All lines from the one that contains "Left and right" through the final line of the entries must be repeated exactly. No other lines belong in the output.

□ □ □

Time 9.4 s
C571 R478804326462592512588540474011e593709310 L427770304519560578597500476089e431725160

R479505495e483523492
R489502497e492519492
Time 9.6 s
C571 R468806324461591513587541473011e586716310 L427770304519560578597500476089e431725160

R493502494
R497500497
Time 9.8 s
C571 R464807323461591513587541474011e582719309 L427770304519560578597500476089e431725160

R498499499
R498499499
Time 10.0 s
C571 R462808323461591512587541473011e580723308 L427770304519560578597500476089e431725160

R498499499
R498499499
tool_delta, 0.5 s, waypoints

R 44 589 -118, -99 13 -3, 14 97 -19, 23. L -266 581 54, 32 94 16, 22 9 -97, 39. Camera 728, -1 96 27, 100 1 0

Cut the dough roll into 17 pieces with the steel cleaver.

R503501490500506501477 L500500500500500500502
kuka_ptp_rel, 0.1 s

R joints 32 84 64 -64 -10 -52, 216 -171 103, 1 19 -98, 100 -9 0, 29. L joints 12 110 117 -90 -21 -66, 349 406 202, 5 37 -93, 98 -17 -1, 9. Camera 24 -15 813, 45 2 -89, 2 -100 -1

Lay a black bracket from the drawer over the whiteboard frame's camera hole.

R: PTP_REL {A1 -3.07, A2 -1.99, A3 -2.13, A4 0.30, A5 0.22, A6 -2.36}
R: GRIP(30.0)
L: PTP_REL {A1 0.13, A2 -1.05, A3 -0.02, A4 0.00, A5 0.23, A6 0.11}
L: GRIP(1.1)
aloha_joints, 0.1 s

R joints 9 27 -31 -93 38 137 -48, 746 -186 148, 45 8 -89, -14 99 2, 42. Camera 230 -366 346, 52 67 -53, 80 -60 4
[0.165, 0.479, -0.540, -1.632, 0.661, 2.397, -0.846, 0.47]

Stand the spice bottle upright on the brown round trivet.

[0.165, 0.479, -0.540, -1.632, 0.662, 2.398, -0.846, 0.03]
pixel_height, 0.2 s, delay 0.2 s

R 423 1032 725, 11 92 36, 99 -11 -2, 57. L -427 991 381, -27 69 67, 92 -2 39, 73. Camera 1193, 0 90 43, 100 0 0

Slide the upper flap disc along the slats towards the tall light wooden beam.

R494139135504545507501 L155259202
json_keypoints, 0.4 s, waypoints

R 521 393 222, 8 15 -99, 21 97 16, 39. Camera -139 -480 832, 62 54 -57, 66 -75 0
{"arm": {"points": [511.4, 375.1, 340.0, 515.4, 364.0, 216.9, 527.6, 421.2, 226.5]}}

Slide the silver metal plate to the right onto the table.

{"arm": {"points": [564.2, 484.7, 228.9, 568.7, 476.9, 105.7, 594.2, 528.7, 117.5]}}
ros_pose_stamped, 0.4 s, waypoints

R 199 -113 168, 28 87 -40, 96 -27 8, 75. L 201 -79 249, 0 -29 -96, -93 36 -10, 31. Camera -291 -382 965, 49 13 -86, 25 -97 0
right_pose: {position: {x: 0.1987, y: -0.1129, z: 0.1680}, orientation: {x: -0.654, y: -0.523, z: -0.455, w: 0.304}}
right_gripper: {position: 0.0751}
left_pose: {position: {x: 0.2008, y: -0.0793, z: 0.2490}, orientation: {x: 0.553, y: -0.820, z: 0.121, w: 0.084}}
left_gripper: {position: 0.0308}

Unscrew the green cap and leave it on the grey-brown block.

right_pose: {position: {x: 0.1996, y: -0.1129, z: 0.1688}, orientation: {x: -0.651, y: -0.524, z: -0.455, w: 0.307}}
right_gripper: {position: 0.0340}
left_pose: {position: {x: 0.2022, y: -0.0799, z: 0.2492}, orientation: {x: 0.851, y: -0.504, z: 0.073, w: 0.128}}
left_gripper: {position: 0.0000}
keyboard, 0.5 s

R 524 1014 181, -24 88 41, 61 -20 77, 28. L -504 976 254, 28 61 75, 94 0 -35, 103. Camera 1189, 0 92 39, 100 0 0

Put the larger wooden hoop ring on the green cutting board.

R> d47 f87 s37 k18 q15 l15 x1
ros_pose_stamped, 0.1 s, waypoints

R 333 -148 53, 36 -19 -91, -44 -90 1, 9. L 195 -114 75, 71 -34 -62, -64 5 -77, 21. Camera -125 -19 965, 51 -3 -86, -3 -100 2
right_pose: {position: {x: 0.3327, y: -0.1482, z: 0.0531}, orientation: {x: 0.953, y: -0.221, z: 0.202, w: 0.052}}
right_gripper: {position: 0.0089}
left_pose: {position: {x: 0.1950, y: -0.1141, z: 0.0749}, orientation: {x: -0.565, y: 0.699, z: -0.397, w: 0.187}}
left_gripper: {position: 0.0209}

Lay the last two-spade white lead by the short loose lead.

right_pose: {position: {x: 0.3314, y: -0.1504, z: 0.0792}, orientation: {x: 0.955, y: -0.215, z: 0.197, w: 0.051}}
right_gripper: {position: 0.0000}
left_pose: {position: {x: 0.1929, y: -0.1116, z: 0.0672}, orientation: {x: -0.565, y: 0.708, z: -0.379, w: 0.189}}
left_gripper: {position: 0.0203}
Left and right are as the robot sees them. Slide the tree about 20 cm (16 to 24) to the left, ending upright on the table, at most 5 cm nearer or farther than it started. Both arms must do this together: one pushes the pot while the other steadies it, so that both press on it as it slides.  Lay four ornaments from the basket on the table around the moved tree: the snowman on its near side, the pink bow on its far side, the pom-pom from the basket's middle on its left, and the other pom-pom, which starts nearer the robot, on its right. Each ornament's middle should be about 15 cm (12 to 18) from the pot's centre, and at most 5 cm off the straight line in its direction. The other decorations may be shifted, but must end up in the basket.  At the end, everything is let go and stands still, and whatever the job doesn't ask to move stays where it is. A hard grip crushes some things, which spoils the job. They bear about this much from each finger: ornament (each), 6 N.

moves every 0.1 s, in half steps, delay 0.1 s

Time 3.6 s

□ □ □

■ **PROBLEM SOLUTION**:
Left and right are as the robot sees them. Slide the tree about 20 cm (16 to 24) to the left, ending upright on the table, at most 5 cm nearer or farther than it started. Both arms must do this together: one pushes the pot while the other steadies it, so that both press on it as it slides.  Lay four ornaments from the basket on the table around the moved tree: the snowman on its near side, the pink bow on its far side, the pom-pom from the basket's middle on its left, and the other pom-pom, which starts nearer the robot, on its right. Each ornament's middle should be about 15 cm (12 to 18) from the pot's centre, and at most 5 cm off the straight line in its direction. The other decorations may be shifted, but must end up in the basket.  At the end, everything is let go and stands still, and whatever the job doesn't ask to move stays where it is. A hard grip crushes some things, which spoils the job. They bear about this much from each finger: ornament (each), 6 N.

moves every 0.1 s, in half steps, delay 0.1 s

Time 3.6 s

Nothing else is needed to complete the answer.